O selo representa um compromisso com um modelo de crescimento que une lucro, impacto social e cuidado com o meio ambiente, alinhado aos Objetivos de Desenvolvimento Sustentável (ODS) da ONU e aos princípios ESG (Governança Ambiental, Social e Corporativa).

Nesta primeira edição, sete companhias foram destacadas com a menção honrosa por suas boas práticas: O Boticário, Copel, Renault, Sebrae-PR, Seccional Brasil, Impactability e Sanepar.

Foto: Roberto Dziura Jr/AEN

Outras 23 empresas que cumpriram os critérios de elegibilidade também receberam certificados de participação no programa, contribuindo para formar uma rede inspiradora de transformação positiva.

Sustentabilidade que gera resultados

Entre as premiadas, a Renault se destacou pelo impacto de longo prazo do Instituto Renault, que já beneficiou mais de 900 mil pessoas em 15 anos, com projetos sociais e de economia circular.

Um exemplo é a parceria com a Associação Borda Vida, no bairro Borda do Campo, que promove a geração de renda por meio da reutilização de tecidos automotivos em oficinas comunitárias de costura.

“Este selo é mais do que um certificado, é um símbolo de comprometimento de organizações que estão mostrando que é possível conciliar o sucesso empresarial com a responsabilidade social”, destacou a primeira-dama Luciana Saito Massa, idealizadora da premiação.
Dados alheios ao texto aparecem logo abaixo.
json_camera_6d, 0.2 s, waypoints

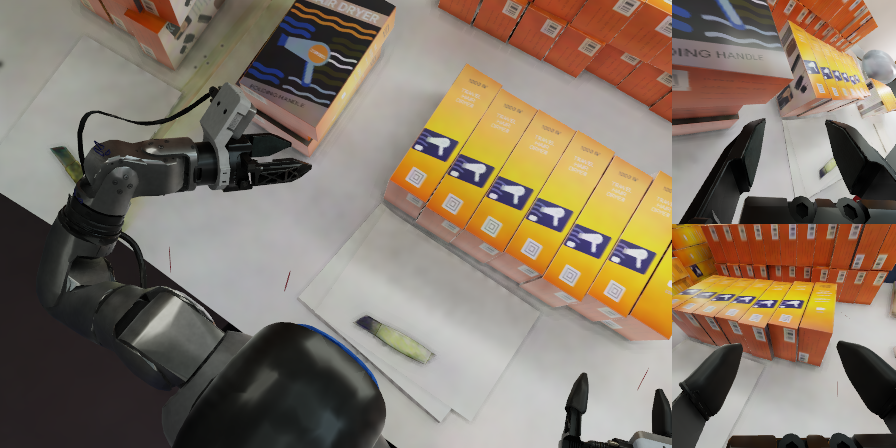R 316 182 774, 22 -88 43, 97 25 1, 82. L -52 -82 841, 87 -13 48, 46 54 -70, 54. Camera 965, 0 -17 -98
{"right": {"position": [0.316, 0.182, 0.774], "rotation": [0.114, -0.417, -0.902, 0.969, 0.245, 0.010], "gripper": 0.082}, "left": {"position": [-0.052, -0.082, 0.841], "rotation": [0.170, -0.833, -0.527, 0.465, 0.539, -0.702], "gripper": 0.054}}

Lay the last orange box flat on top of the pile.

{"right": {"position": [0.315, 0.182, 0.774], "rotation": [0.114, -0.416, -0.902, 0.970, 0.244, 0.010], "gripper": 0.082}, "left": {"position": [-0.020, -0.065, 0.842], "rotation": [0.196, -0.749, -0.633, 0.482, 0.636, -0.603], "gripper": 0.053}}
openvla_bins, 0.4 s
Tecido automotivo e cintos de segurança que seriam descartados viraram produtos pelo projetos Borda Viva. Foto: Renautl

Também reconhecida, a Sanepar foi premiada por suas iniciativas voltadas à universalização sustentável do saneamento. A empresa pública mantém ações contínuas voltadas à preservação ambiental e à inclusão social, como parte integrante de seu planejamento estratégico.
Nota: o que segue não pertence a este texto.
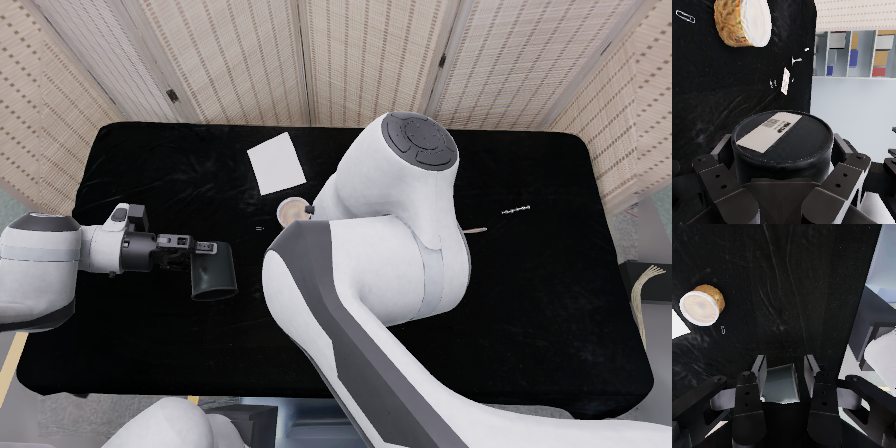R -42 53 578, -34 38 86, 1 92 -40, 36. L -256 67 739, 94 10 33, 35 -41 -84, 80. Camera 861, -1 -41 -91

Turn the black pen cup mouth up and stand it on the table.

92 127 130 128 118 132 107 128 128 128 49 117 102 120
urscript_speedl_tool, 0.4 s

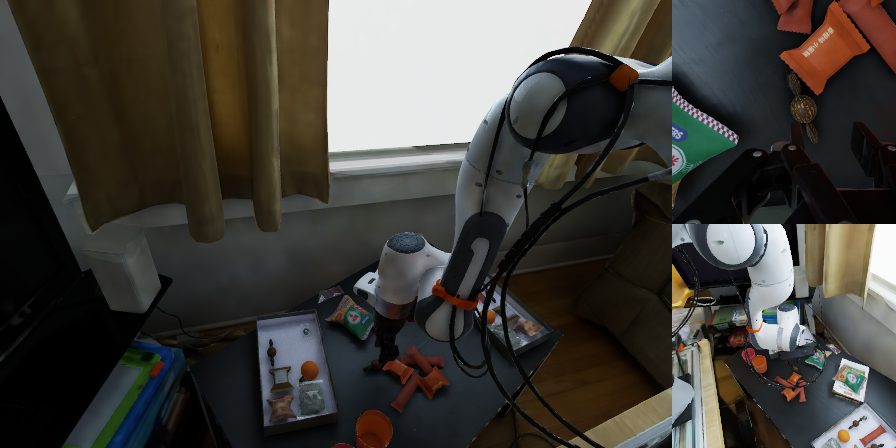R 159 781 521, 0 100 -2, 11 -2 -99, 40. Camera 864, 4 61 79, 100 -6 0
“Este reconhecimento faz com que iniciativas de sustentabilidade deixem de ser projetos pontuais e se tornem políticas permanentes nas empresas”, afirmou o diretor-presidente da Sanepar, Wilson Bley.
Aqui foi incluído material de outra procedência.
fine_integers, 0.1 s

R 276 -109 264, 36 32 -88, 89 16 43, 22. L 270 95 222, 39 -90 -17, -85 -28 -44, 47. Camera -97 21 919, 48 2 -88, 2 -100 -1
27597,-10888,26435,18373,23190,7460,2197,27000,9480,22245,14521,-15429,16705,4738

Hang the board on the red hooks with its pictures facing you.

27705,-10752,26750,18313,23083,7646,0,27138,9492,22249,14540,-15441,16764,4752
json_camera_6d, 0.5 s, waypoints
Oportunidade de transformação

O Selo Solidário lança luz sobre uma nova lógica empresarial: aquela que entende que o sucesso econômico pode – e deve – caminhar junto com o compromisso social e ambiental. Empresas que investem em impacto positivo não apenas fortalecem suas marcas, como também constroem legados duradouros para suas comunidades.

“Queremos que este selo inspire outras empresas a aderirem a este movimento”, completou a primeira-dama Luciana Saito Massa.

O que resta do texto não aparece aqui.